Левое ответвление вело в тупик с такой же стеной из нового кирпича, как и та, что мы встретили, когда ходили в подземелье во второй раз без девочек.
Другой рукав подземного хода привел меня к каменным ступенькам, ведущим куда-то вверх.
Черт побери, я чуть не повернул обратно, сытый своим приключением по горло!
Я поднялся по ступенькам — над головой оказался ржавый люк. Мне оставалось только дернуть за кольцо, что я и сделал. Люк, внезапно открывшись, проломил бы мне голову, если бы я не успел отскочить вниз.
Пахнуло свежим воздухом и цветами. Я вылез, и свет фонарика уперся в кладбищенский крест!
Я лихорадочно поводил фонариком из стороны в сторону: кругом теснились кресты, высокие и низенькие, большие и маленькие, деревянные, железные и каменные — целая чаща крестов.
Завопил бы я с перепугу во все горло, да побоялся, что сбегутся все мертвецы поиграть со мной в жмурки. Только жмуриков мне и не хватало.
На фоне начавшего светлеть неба вырисовывалась пятиглавая церквушка. У меня немного отлегло на сердце: я ее узнал. Выходит, очутился пока еще не на том свете, а на знакомом мне кладбище — за базаром. Куда занесло!
Выбирая лучом дорогу и трясясь от страха, я нашел тропку и тихонько зашагал к церкви.
Почему я выключил фонарик, подойдя к ней, — не знаю.
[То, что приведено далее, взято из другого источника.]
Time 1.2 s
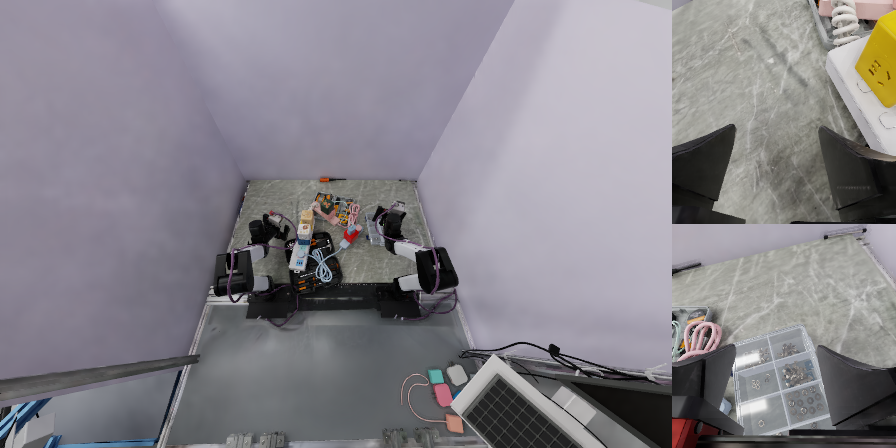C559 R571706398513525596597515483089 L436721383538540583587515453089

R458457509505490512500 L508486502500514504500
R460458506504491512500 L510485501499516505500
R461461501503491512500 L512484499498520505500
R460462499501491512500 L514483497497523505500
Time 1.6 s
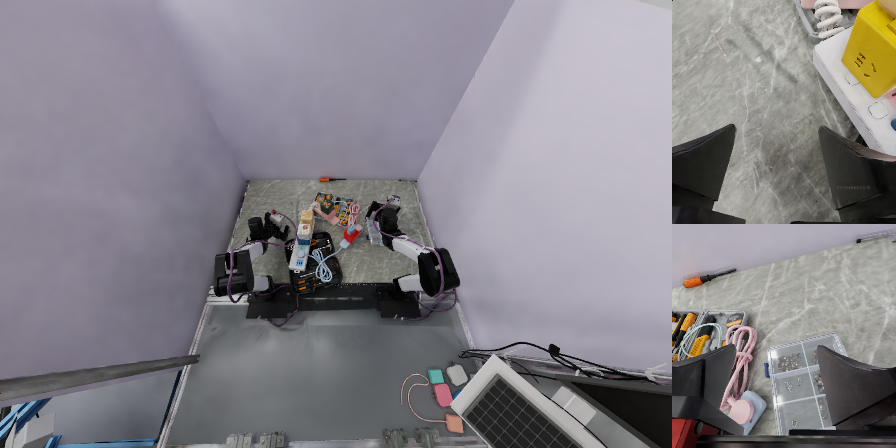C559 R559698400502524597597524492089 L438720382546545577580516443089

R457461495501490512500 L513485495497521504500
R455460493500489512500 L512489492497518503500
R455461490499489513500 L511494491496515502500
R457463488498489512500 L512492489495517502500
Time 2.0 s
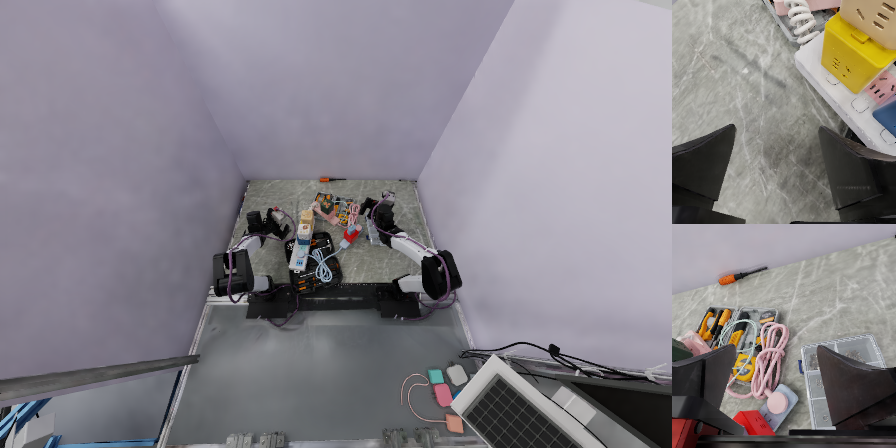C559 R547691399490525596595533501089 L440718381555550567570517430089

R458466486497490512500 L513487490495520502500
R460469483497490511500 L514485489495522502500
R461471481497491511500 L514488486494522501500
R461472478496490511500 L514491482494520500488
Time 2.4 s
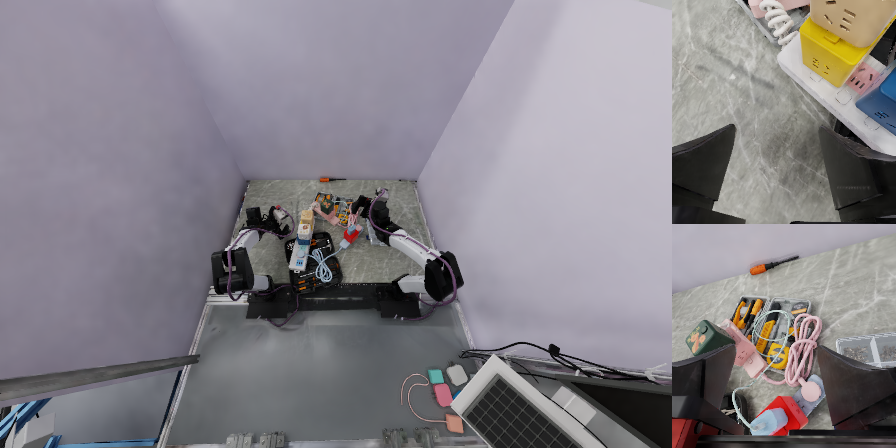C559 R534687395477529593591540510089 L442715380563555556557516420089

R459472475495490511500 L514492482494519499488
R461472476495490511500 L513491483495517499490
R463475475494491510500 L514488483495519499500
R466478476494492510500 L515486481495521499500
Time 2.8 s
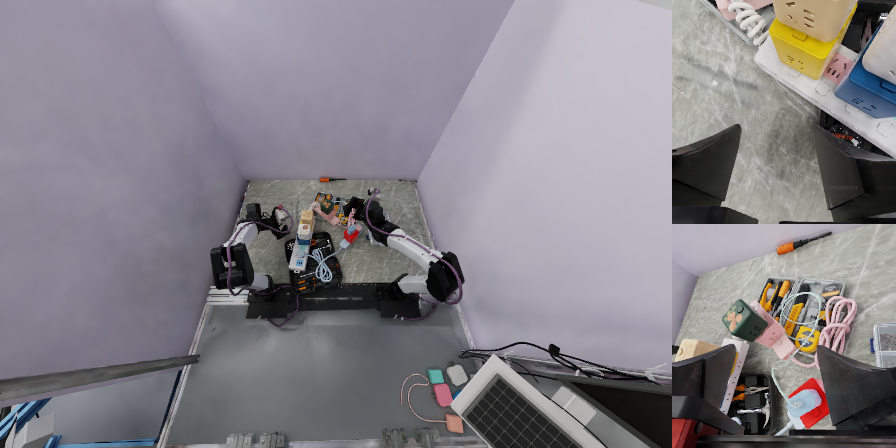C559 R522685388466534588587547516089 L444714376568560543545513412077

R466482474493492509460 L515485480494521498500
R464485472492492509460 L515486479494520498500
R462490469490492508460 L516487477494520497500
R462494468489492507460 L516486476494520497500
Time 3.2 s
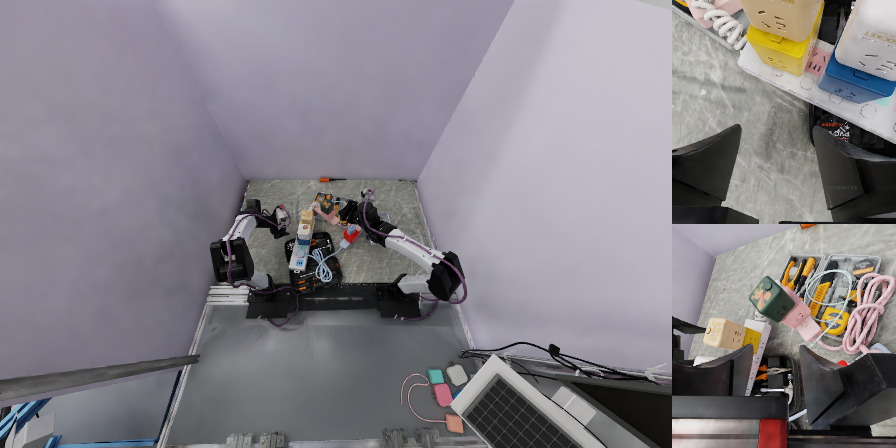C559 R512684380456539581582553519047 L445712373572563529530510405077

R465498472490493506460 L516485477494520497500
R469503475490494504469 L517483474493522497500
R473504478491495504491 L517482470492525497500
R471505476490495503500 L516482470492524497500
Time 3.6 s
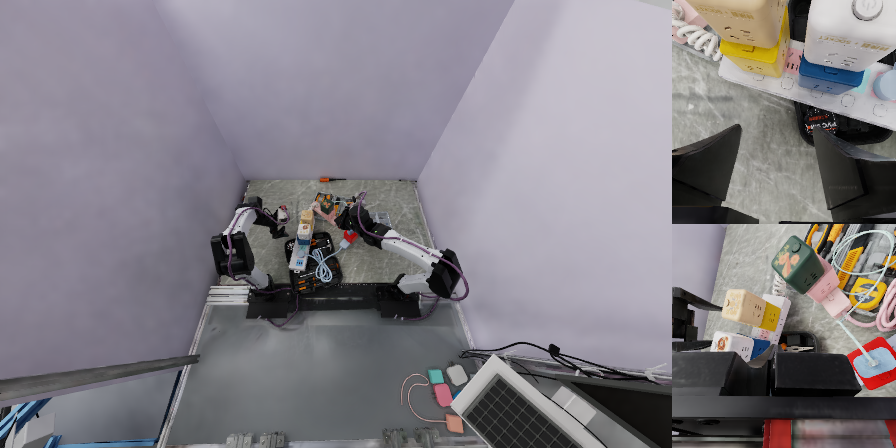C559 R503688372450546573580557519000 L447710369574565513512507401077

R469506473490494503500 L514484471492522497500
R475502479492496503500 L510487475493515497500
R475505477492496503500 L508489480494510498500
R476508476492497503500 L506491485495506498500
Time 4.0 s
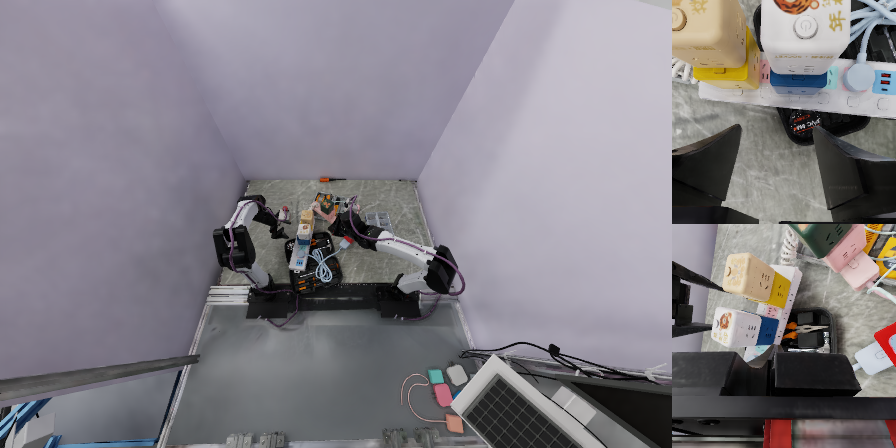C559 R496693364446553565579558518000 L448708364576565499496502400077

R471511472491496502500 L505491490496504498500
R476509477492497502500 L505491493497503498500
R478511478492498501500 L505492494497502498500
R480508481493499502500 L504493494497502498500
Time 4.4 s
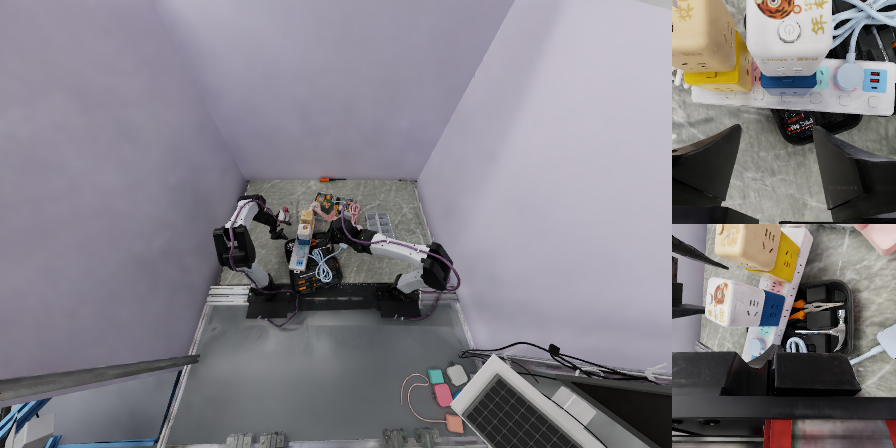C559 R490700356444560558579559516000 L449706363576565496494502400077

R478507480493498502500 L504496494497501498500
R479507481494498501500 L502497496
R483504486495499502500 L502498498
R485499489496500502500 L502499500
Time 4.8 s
Наверное, сработало какое-то особое чувство. Интуиция, по-научному. Или подсознание, что еще научней.
Дверь в сторожке напротив церкви распахнулась, и вышел человек.
— Завтра зайду, — сказал он кому-то, и я узнал, замерев на месте, Сашкин голос.
— Через подземный ход приходи прямо в мастерскую, — отозвался из сторожки неизвестный мне голос мужчины.
— Ладно. — И дверь закрылась.
Сашкины шаги удалились в сторону кладбищенской ограды, проскрипела калитка, врезанная в высокие ворота, за которыми мелькнул уголок улицы с одиноким фонарем.
Я подождал, пока Сашка уйдет подальше, прошмыгнул в калитку и так дунул прочь кривыми улочками, что опомнился только у себя в сарае. Моей скорости позавидовали бы лучшие олимпийские бегуны. Расстояние в километр я промчался, по-моему, секунды за три!
Сашка… Сторож… Какая-то мастерская… Подземный ход… Кладбище… Все смешалось в моей бедной голове.
И все-таки я был собой доволен. Назови меня после этого трусом!.. Безусловно, я не трус, а храбрейший из самых смелых. Но больше меня в подземный ход калачом не заманишь. Хватит!
Я посмотрел в зеркало: не поседел ли случайно? Мне бы пошла благородная седина много пережившего и повидавшего человека.
Никакой седины не было.
Как покажут дальнейшие события, зря я зарекался не ходить больше в подземелье.
Как закончились олимпийские соревнования по дзюдо, вам давно известно, дорогой читатель. Но вы, конечно, не в курсе того, как они аукнулись в нашем городке.
Яркие события, закончившись, обычно имеют свое какое-то непредусмотренное продолжение. Например, после фильма «Фантомас», как писалось в газетах, участились поджоги. Пацаны ходили с каменными лицами и смеялись чуть раздвинув губы: «х-х-х…»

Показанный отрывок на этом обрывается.